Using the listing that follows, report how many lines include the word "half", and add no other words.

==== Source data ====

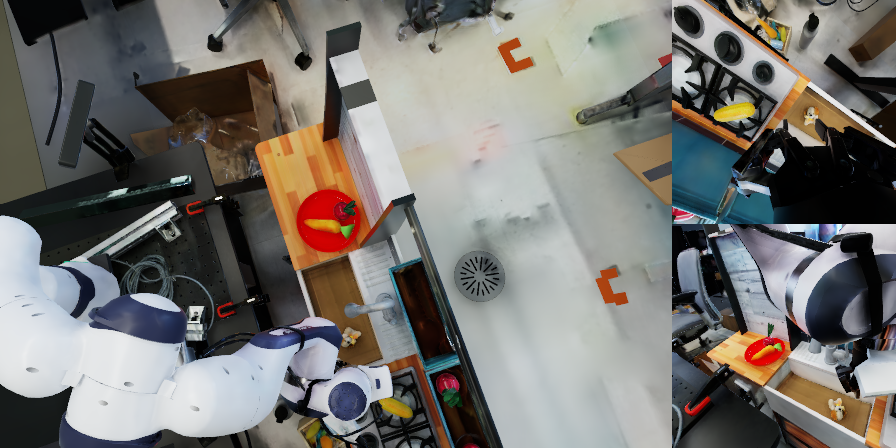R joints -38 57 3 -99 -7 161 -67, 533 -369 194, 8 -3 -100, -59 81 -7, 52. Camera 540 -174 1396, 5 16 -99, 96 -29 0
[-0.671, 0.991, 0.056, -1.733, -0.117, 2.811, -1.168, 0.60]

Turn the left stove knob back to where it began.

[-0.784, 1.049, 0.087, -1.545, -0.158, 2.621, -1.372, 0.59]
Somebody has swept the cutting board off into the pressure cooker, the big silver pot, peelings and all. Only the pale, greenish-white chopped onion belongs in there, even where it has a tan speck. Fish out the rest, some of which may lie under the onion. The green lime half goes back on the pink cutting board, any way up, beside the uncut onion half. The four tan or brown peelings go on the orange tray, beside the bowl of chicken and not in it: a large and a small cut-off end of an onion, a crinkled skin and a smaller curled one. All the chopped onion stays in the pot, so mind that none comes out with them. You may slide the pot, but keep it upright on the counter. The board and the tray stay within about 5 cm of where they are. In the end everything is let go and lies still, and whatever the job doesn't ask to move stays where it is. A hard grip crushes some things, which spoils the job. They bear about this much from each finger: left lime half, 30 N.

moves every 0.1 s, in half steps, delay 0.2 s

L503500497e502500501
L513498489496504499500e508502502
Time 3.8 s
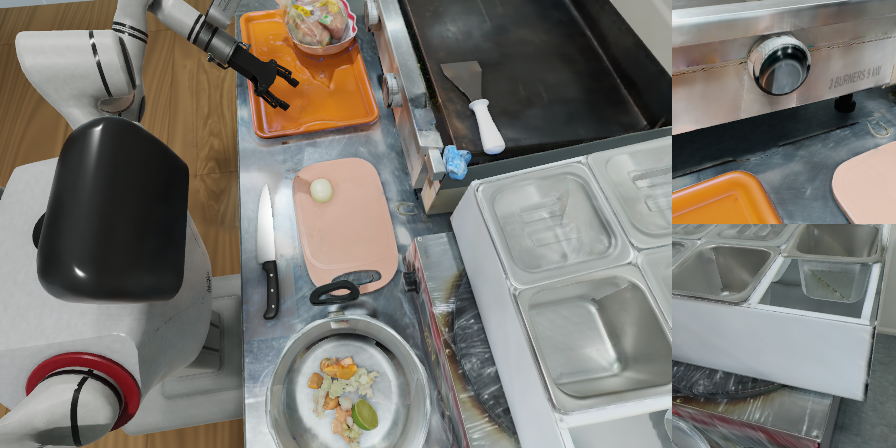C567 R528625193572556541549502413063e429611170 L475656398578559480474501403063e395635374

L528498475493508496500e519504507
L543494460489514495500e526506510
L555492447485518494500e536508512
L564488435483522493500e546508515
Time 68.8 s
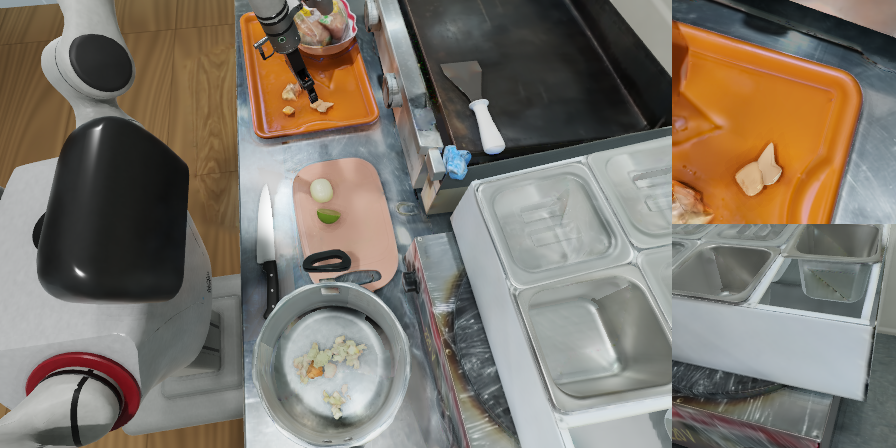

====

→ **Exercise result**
2